High-Value Model Evaluation Concepts
- Know the core Model Evaluation building blocks cold: evaluation, metric, accuracy, precision.
- Review the edge-case features and limits for recall, f1; these details are commonly used to differentiate answer choices.
- Practice service-integration reasoning: how Model Evaluation pairs with ML Lifecycle, Responsible AI, Supervised Learning in real deployment patterns.
- For AIF-C01, explain why the chosen Model Evaluation design meets reliability, security, and cost expectations better than the alternatives.
Common AIF-C01 Traps
- Watch for ignoring data governance and model safety constraints.

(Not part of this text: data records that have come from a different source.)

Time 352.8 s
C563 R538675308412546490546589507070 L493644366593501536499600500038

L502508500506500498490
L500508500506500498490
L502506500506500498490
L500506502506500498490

- Questions in Fundamentals of AI and ML often include distractors that look correct for Model Evaluation but violate least-privilege, durability, or availability requirements.
- Avoid picking options purely by feature name; validate data path, failure handling, and governance impact before answering.
- If the prompt hints at automation or repeatability, eliminate manual-only operational answers first.
Fast Review Checklist
- Can you compare at least two Model Evaluation implementation paths and justify which one best fits the scenario?
- Can you map the chosen answer back to Fundamentals of AI and ML (20%) outcomes for AIF-C01?
- Can you explain security and access boundaries for Model Evaluation without relying on default-open assumptions?
- Can you describe how Model Evaluation integrates with ML Lifecycle and Responsible AI during failure, scaling, and monitoring events?